Lesson 1: Iterate Quickly, Test Manually

When I first had the idea of the application, the workflow looked completely different from the diagram above. I initially envisioned the model as an agentic Graph-RAG question-answering system which used a knowledge-graph and vector database built from the current year’s official IRS Publications. I imagined that the user would ask a question, the model would provide a grounded-and-sourced answer, along with 1-2 pertinent questions for the user which would help determine their eligibility status for deductions.

I gave my specifications (in a bit more detail) to Claude, and had it draft an architecture document for an MVP. I looked it over, made some tweaks, then sent it on to Claude Code and asked it to code up an MVP implementation. The whole process took less than two hours, and the actual coding implementation was done in 30 minutes.

But when I actually used the application, something felt off…

The problem was the Q&A workflow. Every user statement and question was answered with a wall of text, along with a single question at the end asking them about some random aspect of their financial history. This was not an elegant conversation, or a time-saving application. As it turns out, the architecture which works in a standard RAG document-answering application doesn’t work at all in this use case.

So I tried something else. I just had a conversation with Gemini about my possible deductions, and imagined how I could improve upon the experience.

The strength of Gemini was its’ conversationality.

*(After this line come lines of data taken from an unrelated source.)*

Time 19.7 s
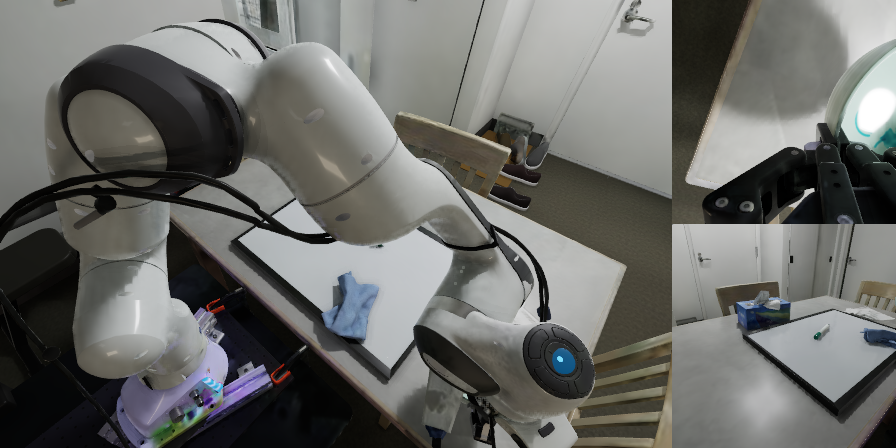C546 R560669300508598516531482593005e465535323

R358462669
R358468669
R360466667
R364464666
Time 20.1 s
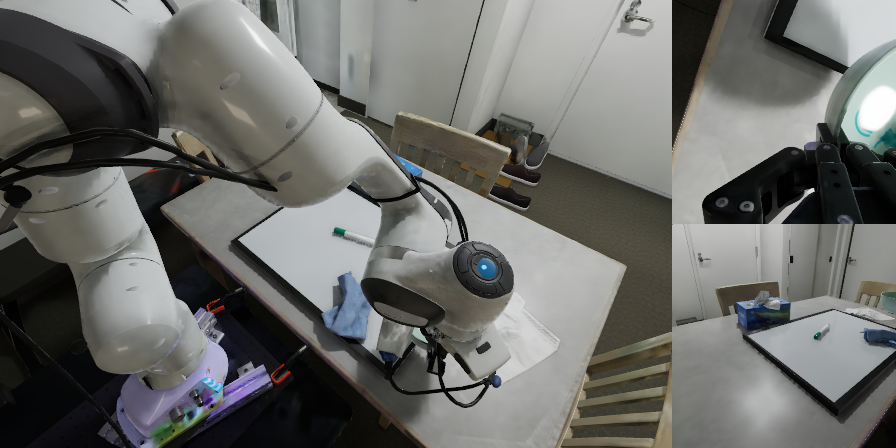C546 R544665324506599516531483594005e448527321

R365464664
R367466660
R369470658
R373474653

It answered every question clearly, gave me avenues to explore, and never felt like it was forcing a topic on me. That is the strength of a conversational agentic application.

I reworked the design to optimize the conversational flow rather than the data organization. I simplified the context engineering vastly: Rather than an entire Graph-RAG system, I converted the IRS Guidelines for Individual Deductions into a single YAML file which was ingested as context in the system prompt. The model used tool-calling to update three output files: user-profile.yaml, deductions-tree.yaml, and action-plan.yaml. Instead of trying to answer user questions with endless citations, I told the model to focus on asking the right questions: I had it treat the conversation as a game of “20 questions”, trying to determine the user’s eligibility for all deductions in as few conversational turns as possible.

Lesson 2: Don’t use two Agents when you can use one.

This one should be pretty self-explanatory. When I was designing the application’s architecture, I initially considered using one agent to hold a conversation with the user, and another to update state. Meanwhile, determining the user’s eligibility for tax deductions would either be done using an agentic graph-RAG + reasoning model, or a “Tax Engine” (A DAG in which each node consists of a calculation or decision. Think those “Who’s your male celebrity crush?” personality quizzes they used to print on magazines, except the question is (“which tax deductions do you qualify for?”). But here’s the kicker: multiple agents means multiple “contexts”. How much of the conversation must the “state-updater” agent know in order to update state correctly? Does its context remain the same every time, or is it modified with each function call? How do the agents “communicate” with each other? Do they start conversations, or do they use “message” functions to message each other?

The more agents you have running around your program, the more room there is for miscommunication, confusion, and ultimately failure. Funny enough, this is also a good maxim when designing a deterministic system: One monolith service container is often a much more elegant and easy to implement solution than 10 microservices all communicating back and forth via shoestring attached to tin-cans.

Lesson 3: Respect the KV-Cache.

When I was initially building the application, I was struggling with determining how to feed the current state of the application (recall: user-profile.yaml, deductions-tree.yaml, action-plan.yaml). Our tax assistant must know the current state of the application to ask the user the “optimal” question (i.e. the one which resolved the most unresolved tax deductions). But how should we feed that state to it? If we just keep feeding in new state along with every user answer, we start filling up the context window with “ghosts” of old state. We really need a way for the model to recognize the current state of the application, and just the current state. My original idea was as simple as it was naive: Just feed the state back into the system prompt!

This was a blunder.

LLMs have a feature called the KV Cache. It saves previously computed inference values associated with all of the text which was previously generated. So at each generation step, the model is only computing the associations of the last previously generated token. This means that 1) The model is significantly cheaper to run, 2) it scales linearly rather than quadratically (especially useful for long context windows) and 3) YOU SHOULD ABSOLUTELY NEVER IN ANY CIRCUMSTANCE UPDATE THE TOKENS LOCATED AT THE BEGINNING OF THE CONTEXT WINDOW.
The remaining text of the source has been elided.